BMJ 2017; 357 doi: https://doi.org/10.1136/bmj.j1550 (Published 26 April 2017) Cite this as: BMJ 2017;357:j1550
  1. Luis Sordo, assistant professor and research fellow1 2 3,
  2. Gregorio Barrio, research associate4,
  3. Maria J Bravo, research associate1 2,
  4. B Iciar Indave, doctoral candidate1 2,
  5. Louisa Degenhardt, Scientia professor and principal research fellow5 6,
  6. Lucas Wiessing, principal scientist7,
  7. Marica Ferri, head of department7,
  8. Roberto Pastor-Barriuso, research associate1 2
  1. 1National Centre for Epidemiology, Carlos III Institute of Health, Madrid, Spain
  2. 2Consortium for Biomedical Research in Epidemiology and Public Health (CIBERESP), Madrid, Spain
  3. 3Department of Preventive Medicine and Public Health, Faculty of Medicine, Complutense University, Madrid, Spain
  4. 4National School of Public Health, Carlos III Institute of Health, 28029 Madrid, Spain
  5. 5National Drug and Alcohol Research Centre, University of New South Wales, Sidney, Australia
  6. 6Melbourne School of Population and Global Health, University of Melbourne, Melbourne, Australia
  7. 7Sector Best Practices, Knowledge Exchange and Economic Issues, European Monitoring Centre for Drugs and Drug Addiction (EMCDDA), Lisbon, Portugal
  1. Correspondence to: G Barrio gbarrio{at}isciii.es
  • Accepted 17 March 2017

Abstract

Objective To compare the risk for all cause and overdose mortality in people with opioid dependence during and after substitution treatment with methadone or buprenorphine and to characterise trends in risk of mortality after initiation and cessation of treatment.

Design Systematic review and meta-analysis.

Data sources Medline, Embase, PsycINFO, and LILACS to September 2016.

Study selection Prospective or retrospective cohort studies in people with opioid dependence that reported deaths from all causes or overdose during follow-up periods in and out of opioid substitution treatment with methadone or buprenorphine.

Data extraction and synthesis Two independent reviewers performed data extraction and assessed study quality. Mortality rates in and out of treatment were jointly combined across methadone or buprenorphine cohorts by using multivariate random effects meta-analysis.

Results There were 19 eligible cohorts, following 122 885 people treated with methadone over 1.3-13.9 years and 15 831 people treated with buprenorphine over 1.1-4.5 years. Pooled all cause mortality rates were 11.3 and 36.1 per 1000 person years in and out of methadone treatment (unadjusted out-to-in rate ratio 3.20, 95% confidence interval 2.65 to 3.86) and reduced to 4.3 and 9.5 in and out of buprenorphine treatment (2.20, 1.34 to 3.61). In pooled trend analysis, all cause mortality dropped sharply over the first four weeks of methadone treatment and decreased gradually two weeks after leaving treatment. All cause mortality remained stable during induction and remaining time on buprenorphine treatment. Overdose mortality evolved similarly, with pooled overdose mortality rates of 2.6 and 12.7 per 1000 person years in and out of methadone treatment (unadjusted out-to-in rate ratio 4.80, 2.90 to 7.96) and 1.4 and 4.6 in and out of buprenorphine treatment.

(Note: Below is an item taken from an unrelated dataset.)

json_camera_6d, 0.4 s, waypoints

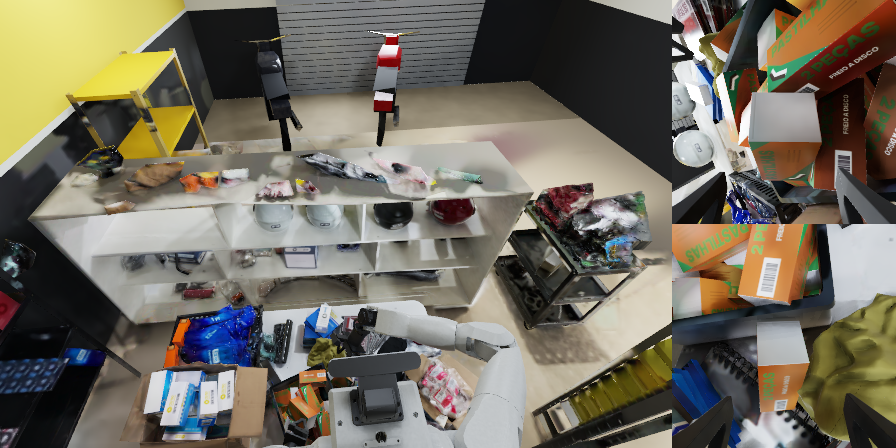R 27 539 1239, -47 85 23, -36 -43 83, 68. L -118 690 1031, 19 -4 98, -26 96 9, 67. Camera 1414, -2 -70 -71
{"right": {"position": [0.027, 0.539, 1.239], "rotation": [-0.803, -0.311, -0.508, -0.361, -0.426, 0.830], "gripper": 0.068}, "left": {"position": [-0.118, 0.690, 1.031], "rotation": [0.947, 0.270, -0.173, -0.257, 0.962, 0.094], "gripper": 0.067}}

Conclusions Retention in methadone and buprenorphine treatment is associated with substantial reductions in the risk for all cause and overdose mortality in people dependent on opioids. The induction phase onto methadone treatment and the time immediately after leaving treatment with both drugs are periods of particularly increased mortality risk, which should be dealt with by both public health and clinical strategies to mitigate such risk. These findings are potentially important, but further research must be conducted to properly account for potential confounding and selection bias in comparisons of mortality risk between opioid substitution treatments, as well as throughout periods in and out of each treatment.

Footnotes

  • Contributors: LS, GB, MJB, BII, MF, and RP-B were involved in the conception and design of the review. LS, GB, and BII developed the search strategy and performed study selection. LS and RP-B extracted data from included studies. LS, GB, and RP-B were involved in the data analysis. LS, GB, MJB, LD, LW, MF, and RP-B were involved in the interpretation and discussion of results. LS, GB, MJB, and RP-B drafted the manuscript, and BII, LD, LW, and MF contributed to the drafting of the review. All authors approved the final version of the article. RP-B is the guarantor.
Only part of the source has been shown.